I want to be clear about the cut between pessimism & cynicism. I haven't spent my adult life glumly awaiting Armageddon because it's all fucked anyway - that is the joyless slouch of the cynic. My pessimism sits somewhere between Shöpenhauer's and Nouriel Roubini's: those of us lucky enough to inhabit the best possible part of this worst-possible world ought to enjoy it because it's too good to last forever. Every time I set out across this city, I'm filled with a marvelous hilarity. Should I ever have grandkids, how will possibly describe the lunatic animation of this place to them?
During the drive home with my bandmates last week, we had an amusing epiphany. Our singer had titled two songs - both written last year - "Plutonium" and "Atomic Age", the latter of which contains the couplet "I don't wanna meltdown/But this is really happening." Barely two years into his career as a language-mangling frontman and he's already giving Mark E. Smith a run for his money as rock's preeminent psychic. The drummer immediately demanded the singer start writing some happier goddamned songs before he kills us all.

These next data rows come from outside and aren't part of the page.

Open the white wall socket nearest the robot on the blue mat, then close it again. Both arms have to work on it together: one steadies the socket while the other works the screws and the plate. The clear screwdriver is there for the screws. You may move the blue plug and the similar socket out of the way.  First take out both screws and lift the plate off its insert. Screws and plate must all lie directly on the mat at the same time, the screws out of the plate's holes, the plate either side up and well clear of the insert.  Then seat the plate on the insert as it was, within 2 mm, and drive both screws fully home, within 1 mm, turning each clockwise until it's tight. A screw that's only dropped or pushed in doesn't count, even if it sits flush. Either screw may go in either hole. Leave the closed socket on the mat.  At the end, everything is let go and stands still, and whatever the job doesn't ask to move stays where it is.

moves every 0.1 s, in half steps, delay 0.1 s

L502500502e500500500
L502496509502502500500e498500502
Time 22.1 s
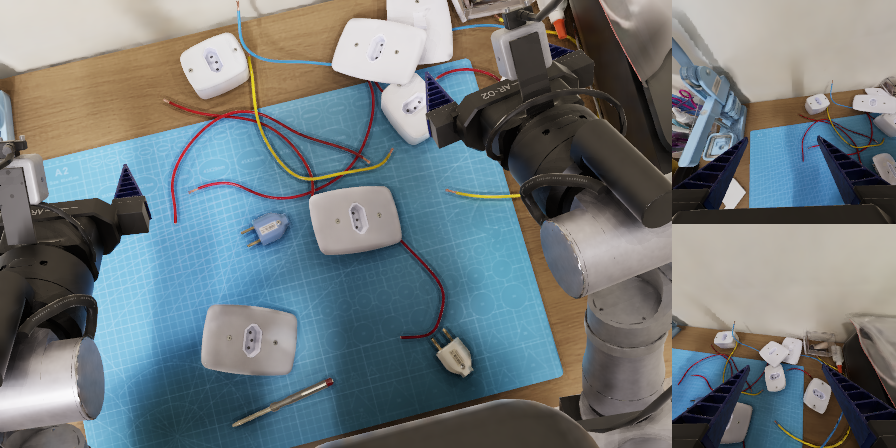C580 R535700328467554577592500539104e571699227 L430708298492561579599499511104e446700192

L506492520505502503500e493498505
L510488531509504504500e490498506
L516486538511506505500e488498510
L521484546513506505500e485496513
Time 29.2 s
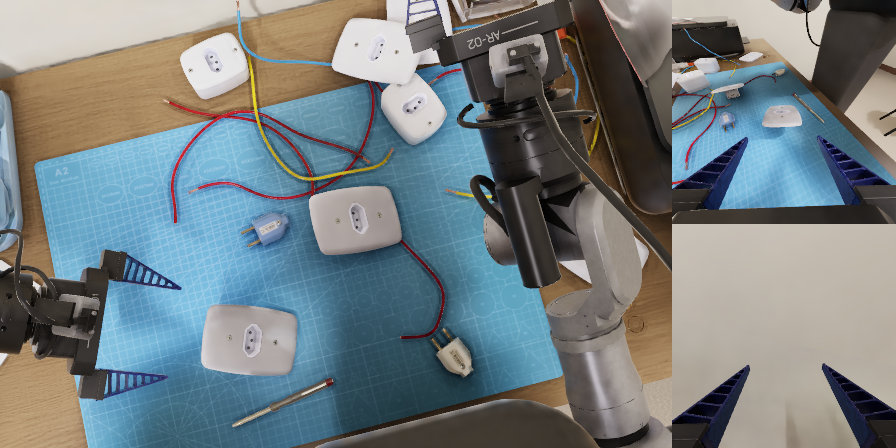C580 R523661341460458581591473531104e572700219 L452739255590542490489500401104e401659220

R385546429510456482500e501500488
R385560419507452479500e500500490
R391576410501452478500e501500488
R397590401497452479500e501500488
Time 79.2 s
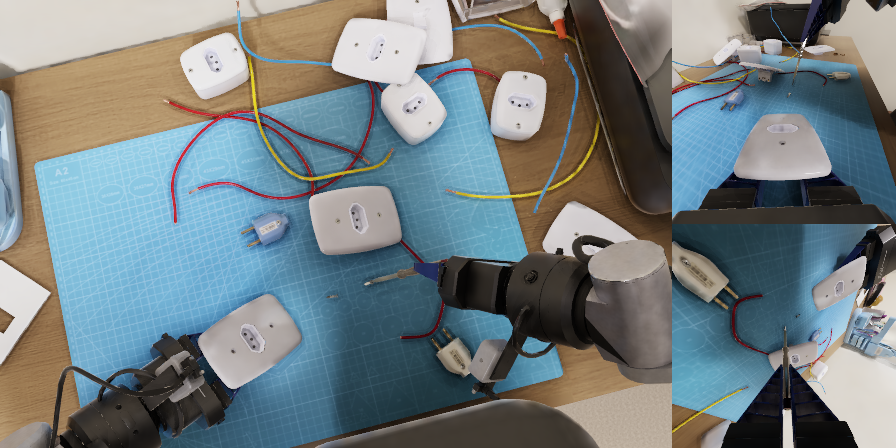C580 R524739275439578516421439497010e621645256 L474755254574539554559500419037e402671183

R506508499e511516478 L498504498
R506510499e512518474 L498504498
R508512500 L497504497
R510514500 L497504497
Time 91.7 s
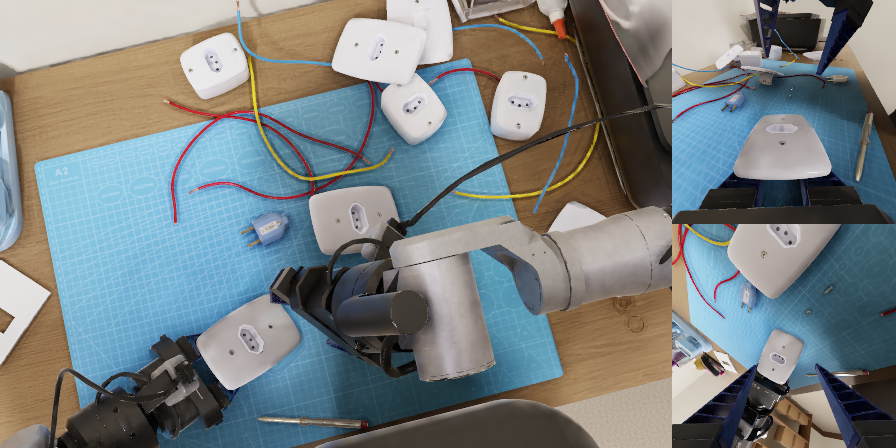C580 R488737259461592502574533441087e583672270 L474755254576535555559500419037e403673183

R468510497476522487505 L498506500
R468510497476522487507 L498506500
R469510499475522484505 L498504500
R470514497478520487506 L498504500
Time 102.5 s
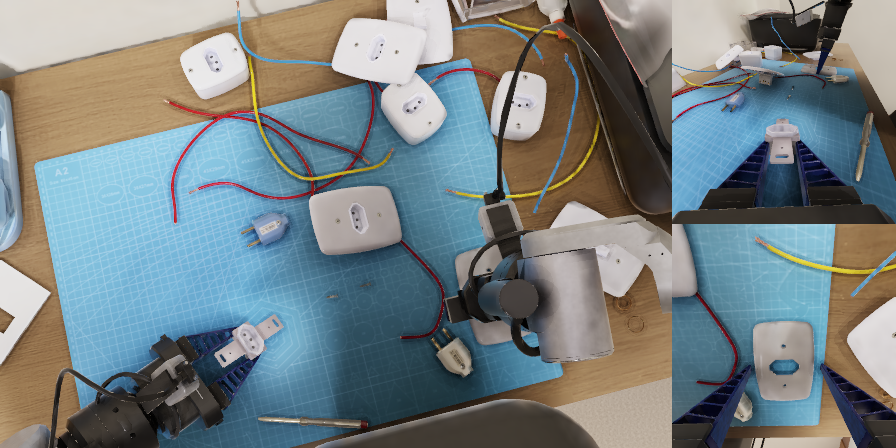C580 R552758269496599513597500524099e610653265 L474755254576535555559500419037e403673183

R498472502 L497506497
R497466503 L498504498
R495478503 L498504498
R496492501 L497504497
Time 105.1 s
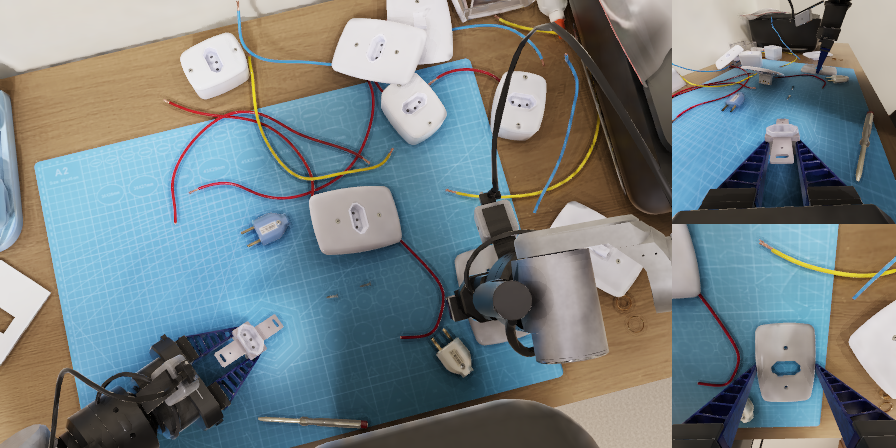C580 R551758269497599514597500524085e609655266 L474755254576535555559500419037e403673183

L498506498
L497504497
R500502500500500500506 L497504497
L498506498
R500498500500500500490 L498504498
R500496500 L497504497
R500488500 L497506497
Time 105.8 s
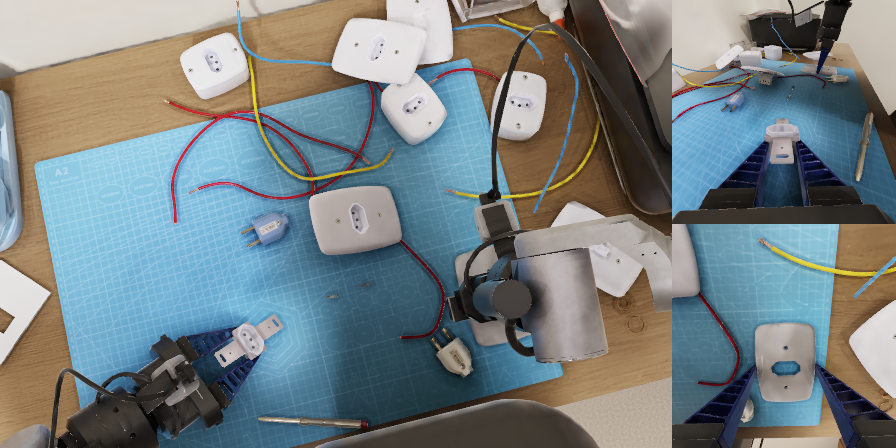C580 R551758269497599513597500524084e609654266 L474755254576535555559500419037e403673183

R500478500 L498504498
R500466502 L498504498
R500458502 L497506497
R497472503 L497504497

It's been good to get back to gigging. Aside from restoring a sense of regular purpose, it kills the solitary paranoia of disaster to see friends and swap where-were-you-when stories. Next week, we're off to Hokkaido for a run of shows across Japan's northernmost isle. Nothing like a short vacation from the capitol to clean off the cold sweat & fear-spun cobwebs of the past three weeks.
But now another potential casualty of the disaster could be Japan's live music circuit. Not only have dozens of foreign acts (who bring in the big money) canceled their Japanese tours, but rolling blackouts pose a clear danger to the functional existence of many venues. In the interest of keeping the ecosystem healthy, we're overloading our live schedule. By playing the same city three times in two weeks, sure, we may split our audience for any given show three ways, but better to draw one-third of our audience each to three different venues than pack one club while leaving two others to languish.
This past Monday, I played an improv gig with Uozu, guitarist for hardcore abstractionists (and my favourite band in Japan) Z. This was only our second excursion into quadramplified chaos under the clunky moniker UOZEB, and though it was a hell of a lot of fun, I couldn't hear myself play a damned note all evening. This may have been because we were augmented by a guest drummer & violinist (who ran through more effects pedals than I did). Bedlam at 120 decibels, but all for a good cause: I recorded the show, and as soon as it's mastered, it'll be available as a paid download with all proceeds going towards the Tohoku relief effort. I'll have it all linked up here as soon as possible.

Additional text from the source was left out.